Ahora, cada vez que tomo la carretera que va hacia la Costa de Hermosillo me topo invariablemente con convoyes de soldados y automóviles blindados que transportan presos. Supongo que todavía no está lleno, pero por el ritmo de los traslados de presos, seguramente se va a llenar pronto. Según me informan, ahí se concentran presos traídos de diferentes partes del país, principalmente de Tamaulipas y todo el norte de México. También, que sus medidas de seguridad son rigurosas y que ahí no pueden darse ni fugas ni motines, ni existen los privilegios que se acostumbran en otras prisiones mexicanas.

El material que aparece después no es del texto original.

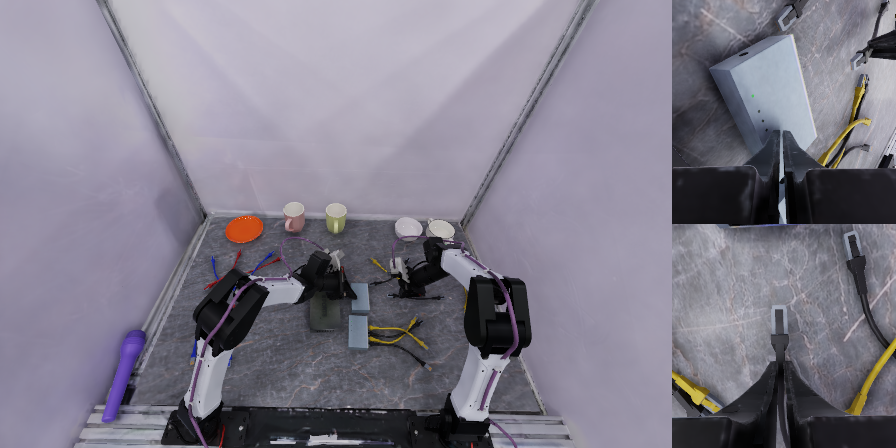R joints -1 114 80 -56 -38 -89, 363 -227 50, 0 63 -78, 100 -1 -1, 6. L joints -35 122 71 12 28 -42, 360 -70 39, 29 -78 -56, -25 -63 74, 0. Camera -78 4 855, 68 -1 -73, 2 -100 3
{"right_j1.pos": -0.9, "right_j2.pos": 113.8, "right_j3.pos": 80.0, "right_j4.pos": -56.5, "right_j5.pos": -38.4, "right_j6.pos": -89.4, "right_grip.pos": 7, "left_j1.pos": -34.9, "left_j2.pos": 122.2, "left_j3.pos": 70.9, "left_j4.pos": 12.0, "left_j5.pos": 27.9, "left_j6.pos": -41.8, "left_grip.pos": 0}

Pero de lo que tomo nota es que se trata de una nueva actividad económica de la ciudad de Hermosillo y que significa también una nueva fuente de empleo. Esta actividad se llevó a cabo con discreción, de modo que no fuera a provocar el rechazo de la población local. De hecho, la mayoría de los hermosillenses no se ha percatado de este nuevo giro de actividad en la ciudad.

 

Hermosillo concentra las cárceles de Sonora

De acuerdo con la nota aparecida el lunes pasado, están ingresando más reos a las cárceles de Sonora (El Imparcial, 2 marzo). Los penales del estado tienen una capacidad para 8 500 reos, pero albergan a 12 248 internos, es decir, tienen una sobrepoblación de 50 por ciento. Pero, no se aclara que en esta población no se incluye a la del nuevo CEFERESO número 11. La población penitenciaria total del estado, sumando la del CEFERESO, es superior a esa cifra.

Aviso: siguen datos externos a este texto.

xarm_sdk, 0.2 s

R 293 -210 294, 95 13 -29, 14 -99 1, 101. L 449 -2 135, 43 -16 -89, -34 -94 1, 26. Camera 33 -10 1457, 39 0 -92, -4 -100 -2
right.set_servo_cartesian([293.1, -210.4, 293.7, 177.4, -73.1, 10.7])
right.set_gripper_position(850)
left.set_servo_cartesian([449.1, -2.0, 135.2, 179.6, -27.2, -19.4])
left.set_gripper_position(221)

Algo que refleja nuestra mentalidad centralista es que la mayoría de nuestros CERESOS, y sobre todo los más grandes, se concentran en la capital del estado. De los doce centros penitenciarios que tiene el estado de Sonora, Hermosillo concentra a los tres más grandes. El Cereso I que está junto a la presa, el II que está un poco más allá del aeropuerto y ahora el CEFERESO 11, ubicado a 40 kilómetros. O sea que de los 12 mil presos en cárceles estatales, 5 mil se ubican en Hermosillo. Más los que está agregando ahora el CEFERESO 11.

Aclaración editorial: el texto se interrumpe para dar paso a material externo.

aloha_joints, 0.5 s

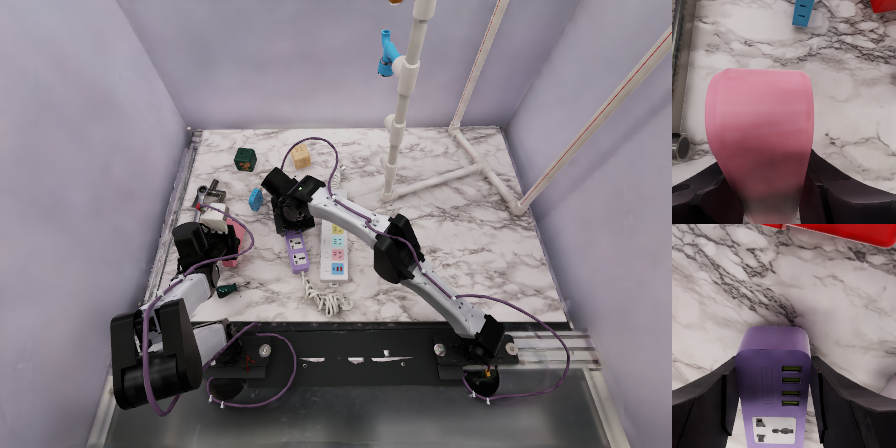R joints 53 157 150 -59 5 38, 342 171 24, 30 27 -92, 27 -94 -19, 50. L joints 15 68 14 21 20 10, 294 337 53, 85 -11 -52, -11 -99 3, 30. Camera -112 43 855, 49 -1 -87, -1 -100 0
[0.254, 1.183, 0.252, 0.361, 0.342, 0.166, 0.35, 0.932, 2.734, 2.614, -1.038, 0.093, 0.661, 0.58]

En el estado de Texas, que es el estado con más presos en los Estados Unidos, me llamaba la atención que las cárceles se ubicaban en regiones despobladas, muy lejos de las grandes ciudades. Sin embargo, aquí en México parece que las cárceles se tienen que concentrar en las ciudades capitales y cerca de las oficinas de gobierno. Dicen que tienen que estar cerca de los juzgados, pero me parece que esa no es razón suficiente.

Si las cárceles se ubicaran en poblaciones con poca actividad económica, como por ejemplo San Miguel de Horcasitas, Etchojoa, Álamos u otras localidades, servirían para crear empleos y reactivar la economía local. Pero no, la mentalidad centralista marca que deben de estar cerca de los centros de gobierno. Es así como Hermosillo, sin darnos mucha cuenta, se hace de un nuevo giro de actividad económica y es ahora también una ciudad carcelaria.